Ban on family visits to İmralı Island brought before top European rights court

Prisoners in İmralı Prison, where PKK leader Abdullah Öcalan is kept, have not been allowed visitation rights for years. After the Turkish Constitutional Court ruled this lawful, lawyers are now bringing the case before the ECHR.

Duvar English 

Families who have been unable to visit their imprisoned relatives on İmralı Island, in Turkey’s Marmara Sea, have now brought the case before the European Court of Human Rights (ECHR), Mezopotamya news agency reported on Oct. 8. The visitation ban, which lawyers for the prisoners say violates their constitutional rights, was upheld by the Turkish Constitutional Court in April.

Abdullah Öcalan, jailed leader of the Kurdistan Workers’ Party (PKK), which Turkey considers a terrorist organization, has been imprisoned on İmralı Island for 22 years. He was last able to meet with his lawyers in May, June, and August of 2019 after being unable to meet with them for eight years. He was able to have phone calls with his brother on April 27, 2020 and March 25 of this year - the last call, however, was cut short. Öcalan is kept in solitary confinement and is essentially isolated from the outside world, conditions that have sparked numerous hunger strikes in prisons throughout the country.

Hamili Yıldırım, Veysi Aktaş and Ömer Hayri Konar joined Öcalan in İmralı in 2015. The three men are, like Öcalan, kept in solitary confinement.
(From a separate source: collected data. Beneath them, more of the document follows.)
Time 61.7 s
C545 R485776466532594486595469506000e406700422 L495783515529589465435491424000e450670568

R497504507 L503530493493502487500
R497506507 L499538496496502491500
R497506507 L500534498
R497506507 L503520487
Despite 750 applications for lawyer visitation and 350 applications for family visitation, the men have largely been kept isolated.

Since 2015, Yıldırım has been visited twice, Konar and Aktaş three times. Prior to the coup attempt of July 2016, families and lawyers were told they could not visit for logistical issues - a broken ship or poor weather, for example. After the coup attempt, the families were told that the men were under “disciplinary sanction” and could not receive visits. Since January 2021, the families have received no response at all.
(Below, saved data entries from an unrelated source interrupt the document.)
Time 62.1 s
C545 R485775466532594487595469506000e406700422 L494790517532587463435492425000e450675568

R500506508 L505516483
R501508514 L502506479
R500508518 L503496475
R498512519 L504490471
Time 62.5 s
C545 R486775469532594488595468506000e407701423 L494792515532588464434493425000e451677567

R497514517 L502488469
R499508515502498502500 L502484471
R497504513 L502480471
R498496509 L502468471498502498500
Lawyers for the prisoners applied to the Bursa Judgeship and Heavy Penal Court in December 2020 to have what they said were unjust disciplinary measures against the men removed. The court rejected the application for Yıldırım, Aktaş, and Konar, at which point their lawyers applied to the Constitutional Court on the grounds that the Penal court decision was unlawful. The Constitutional Court, in April 2021, declared the applications “inadmissible” and said there had been no violation of the prisoners’ constitutional rights.
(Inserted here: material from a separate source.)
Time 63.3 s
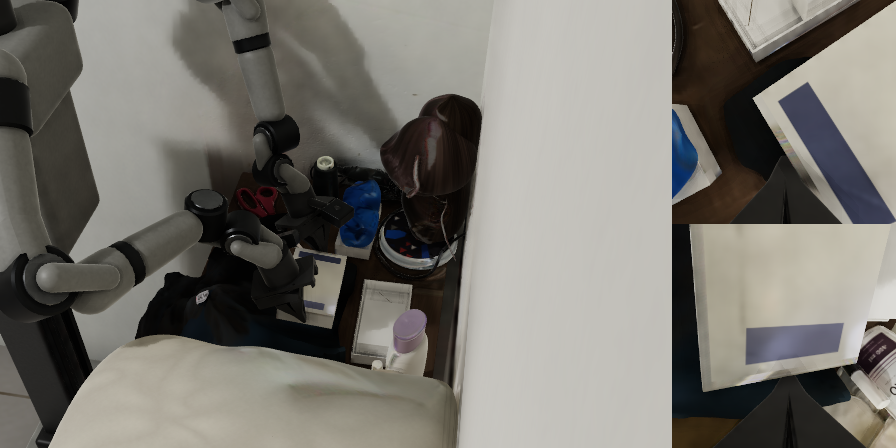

The status of Öcalan’s application is still undecided.

Having exhausted all domestic options, lawyers for Yıldırım, Aktaş, and Konar applied to the European Court of Human Rights in late September. Based on Article 90 of the Turkish Constitution, any decision made by the ECHR is legally binding in Turkey. However, in recent years, Turkey has failed to implement ECHR decisions in a series of high-profile cases, including that of jailed philanthropist Osman Kavala and former opposition Peoples' Democratic Party (HDP) co-chair Selahattin Demirtaş.